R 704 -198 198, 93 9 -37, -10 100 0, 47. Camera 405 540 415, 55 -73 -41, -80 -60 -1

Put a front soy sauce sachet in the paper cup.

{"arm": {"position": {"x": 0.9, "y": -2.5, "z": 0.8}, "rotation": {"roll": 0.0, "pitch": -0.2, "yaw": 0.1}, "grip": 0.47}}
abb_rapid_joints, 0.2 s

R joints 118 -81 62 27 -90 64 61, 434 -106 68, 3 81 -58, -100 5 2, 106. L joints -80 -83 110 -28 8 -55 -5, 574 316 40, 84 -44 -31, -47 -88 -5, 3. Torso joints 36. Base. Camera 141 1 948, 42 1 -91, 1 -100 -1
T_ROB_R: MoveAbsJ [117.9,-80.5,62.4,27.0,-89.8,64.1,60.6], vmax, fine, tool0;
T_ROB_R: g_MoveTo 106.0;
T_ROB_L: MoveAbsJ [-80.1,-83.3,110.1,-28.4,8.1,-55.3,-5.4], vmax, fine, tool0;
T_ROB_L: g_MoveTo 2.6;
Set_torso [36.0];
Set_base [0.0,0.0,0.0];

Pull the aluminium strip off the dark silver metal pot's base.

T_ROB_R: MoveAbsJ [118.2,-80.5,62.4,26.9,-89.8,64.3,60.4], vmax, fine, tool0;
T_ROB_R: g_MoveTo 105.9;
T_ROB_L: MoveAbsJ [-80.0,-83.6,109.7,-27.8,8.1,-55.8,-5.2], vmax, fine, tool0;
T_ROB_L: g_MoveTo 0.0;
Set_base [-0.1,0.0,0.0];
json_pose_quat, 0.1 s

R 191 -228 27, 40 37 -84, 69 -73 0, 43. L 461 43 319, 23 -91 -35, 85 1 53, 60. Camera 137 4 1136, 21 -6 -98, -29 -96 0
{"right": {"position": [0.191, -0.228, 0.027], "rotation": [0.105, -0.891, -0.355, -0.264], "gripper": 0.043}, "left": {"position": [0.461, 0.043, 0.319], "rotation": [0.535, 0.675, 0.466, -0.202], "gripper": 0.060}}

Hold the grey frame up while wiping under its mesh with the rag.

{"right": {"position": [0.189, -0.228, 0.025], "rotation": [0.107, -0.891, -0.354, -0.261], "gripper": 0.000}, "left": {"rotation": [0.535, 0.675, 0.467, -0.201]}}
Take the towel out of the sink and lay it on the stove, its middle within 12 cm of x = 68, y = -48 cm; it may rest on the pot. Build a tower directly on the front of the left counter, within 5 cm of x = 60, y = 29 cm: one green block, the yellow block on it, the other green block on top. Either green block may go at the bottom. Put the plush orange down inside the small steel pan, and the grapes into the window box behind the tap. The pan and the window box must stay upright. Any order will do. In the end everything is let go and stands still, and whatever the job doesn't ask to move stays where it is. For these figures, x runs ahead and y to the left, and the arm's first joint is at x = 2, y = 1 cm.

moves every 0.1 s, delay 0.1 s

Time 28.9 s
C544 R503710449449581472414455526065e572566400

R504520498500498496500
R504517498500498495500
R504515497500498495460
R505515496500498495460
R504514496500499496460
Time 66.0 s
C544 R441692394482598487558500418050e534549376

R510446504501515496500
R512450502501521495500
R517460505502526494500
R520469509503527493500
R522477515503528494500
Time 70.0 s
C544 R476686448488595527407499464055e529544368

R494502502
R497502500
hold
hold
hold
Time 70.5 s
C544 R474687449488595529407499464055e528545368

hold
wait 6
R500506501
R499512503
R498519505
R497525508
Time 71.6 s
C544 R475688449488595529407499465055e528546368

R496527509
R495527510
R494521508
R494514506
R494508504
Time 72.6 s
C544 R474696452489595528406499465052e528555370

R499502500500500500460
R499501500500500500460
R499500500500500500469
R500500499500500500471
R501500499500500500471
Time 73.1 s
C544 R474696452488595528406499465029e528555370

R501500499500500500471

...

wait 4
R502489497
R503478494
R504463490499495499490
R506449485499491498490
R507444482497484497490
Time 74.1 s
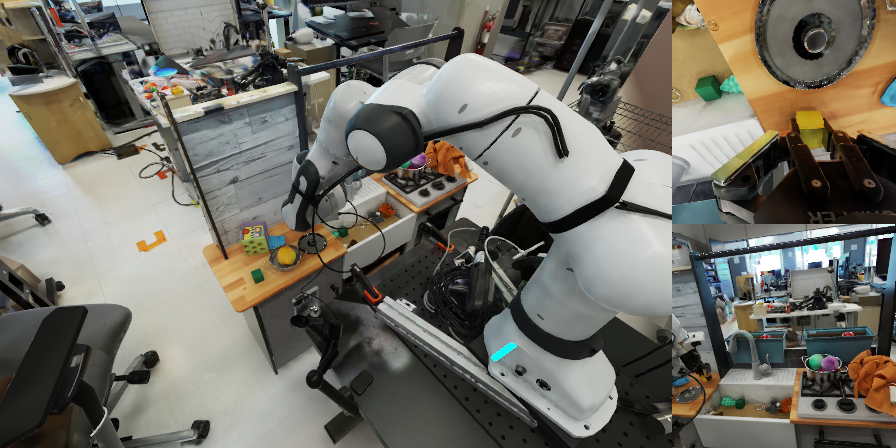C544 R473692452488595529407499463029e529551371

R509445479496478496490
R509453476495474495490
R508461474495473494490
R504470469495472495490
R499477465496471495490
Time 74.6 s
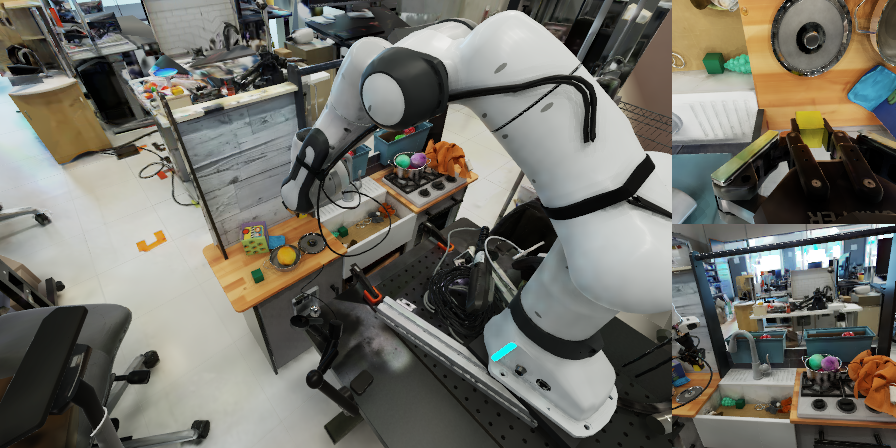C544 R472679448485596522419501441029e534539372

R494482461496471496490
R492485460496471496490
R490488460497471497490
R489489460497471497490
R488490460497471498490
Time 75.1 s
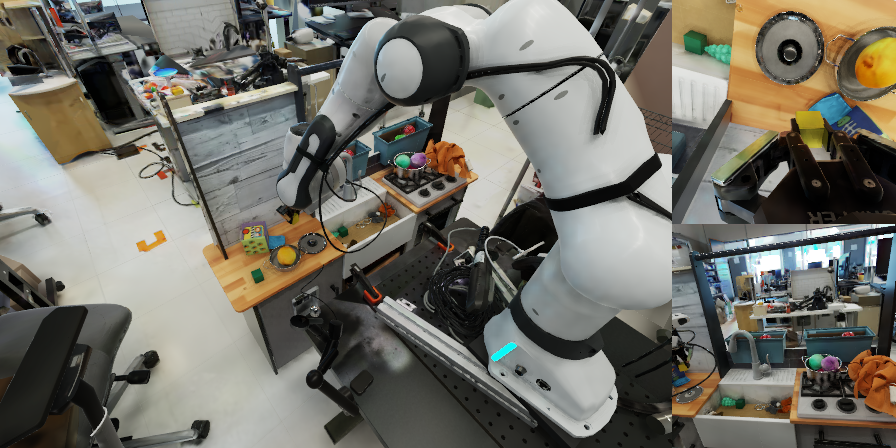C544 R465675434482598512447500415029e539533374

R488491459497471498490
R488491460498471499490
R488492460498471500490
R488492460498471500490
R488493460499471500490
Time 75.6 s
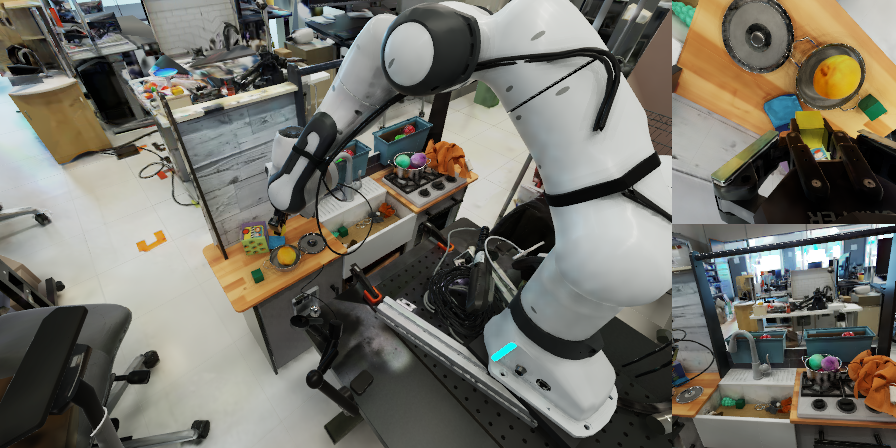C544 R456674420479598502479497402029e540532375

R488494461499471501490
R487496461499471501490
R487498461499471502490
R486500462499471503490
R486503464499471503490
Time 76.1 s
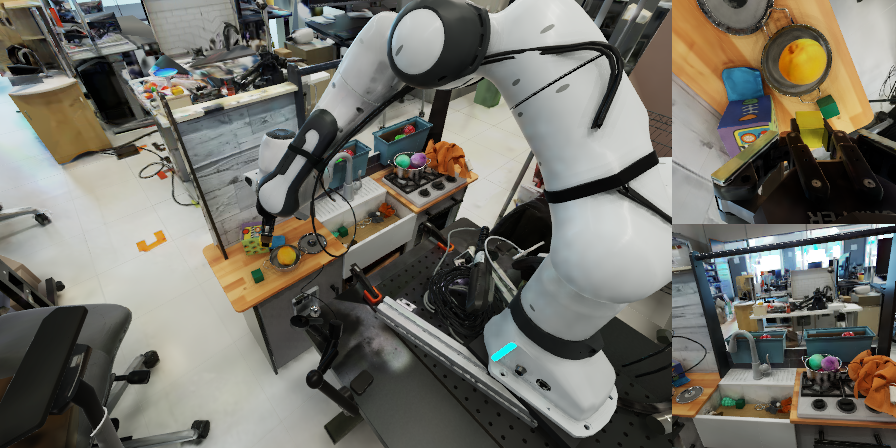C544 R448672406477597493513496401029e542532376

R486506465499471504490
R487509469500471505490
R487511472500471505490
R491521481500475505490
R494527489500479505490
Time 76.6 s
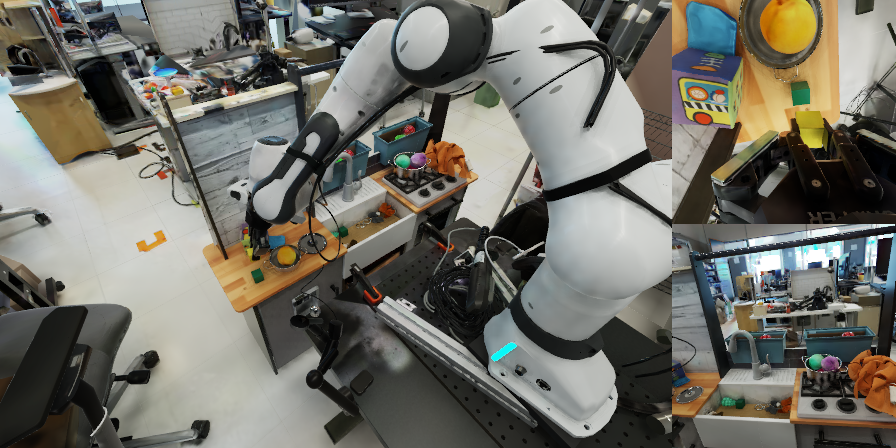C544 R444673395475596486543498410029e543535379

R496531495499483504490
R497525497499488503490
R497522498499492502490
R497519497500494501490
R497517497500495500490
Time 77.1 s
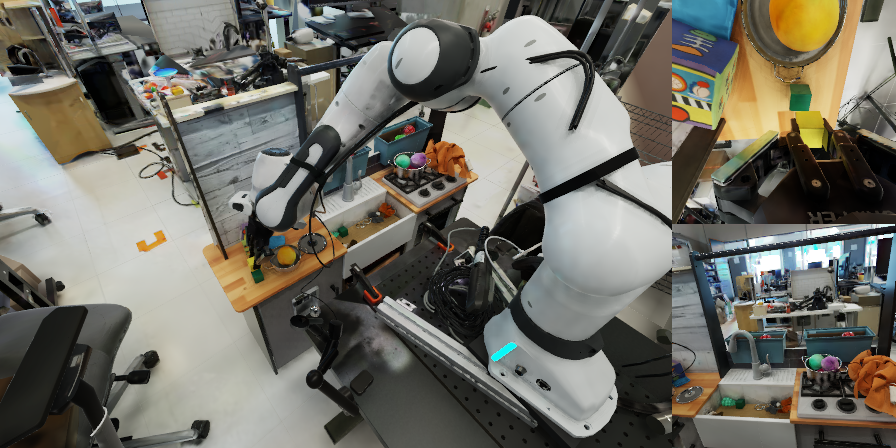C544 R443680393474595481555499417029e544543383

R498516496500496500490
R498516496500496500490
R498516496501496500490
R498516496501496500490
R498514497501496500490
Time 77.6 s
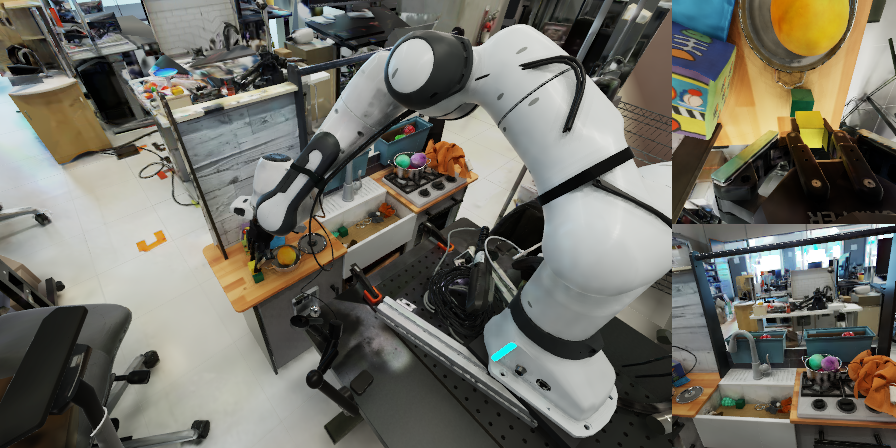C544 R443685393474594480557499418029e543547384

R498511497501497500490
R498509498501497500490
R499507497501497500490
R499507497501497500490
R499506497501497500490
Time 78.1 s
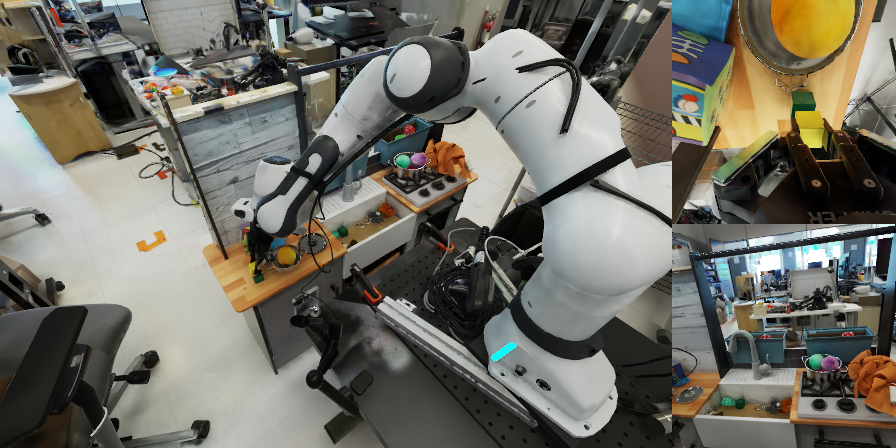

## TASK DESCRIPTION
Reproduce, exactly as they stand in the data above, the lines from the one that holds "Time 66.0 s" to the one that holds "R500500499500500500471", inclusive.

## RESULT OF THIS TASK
Time 66.0 s
C544 R441692394482598487558500418050e534549376

R510446504501515496500
R512450502501521495500
R517460505502526494500
R520469509503527493500
R522477515503528494500
Time 70.0 s
C544 R476686448488595527407499464055e529544368

R494502502
R497502500
hold
hold
hold
Time 70.5 s
C544 R474687449488595529407499464055e528545368

hold
wait 6
R500506501
R499512503
R498519505
R497525508
Time 71.6 s
C544 R475688449488595529407499465055e528546368

R496527509
R495527510
R494521508
R494514506
R494508504
Time 72.6 s
C544 R474696452489595528406499465052e528555370

R499502500500500500460
R499501500500500500460
R499500500500500500469
R500500499500500500471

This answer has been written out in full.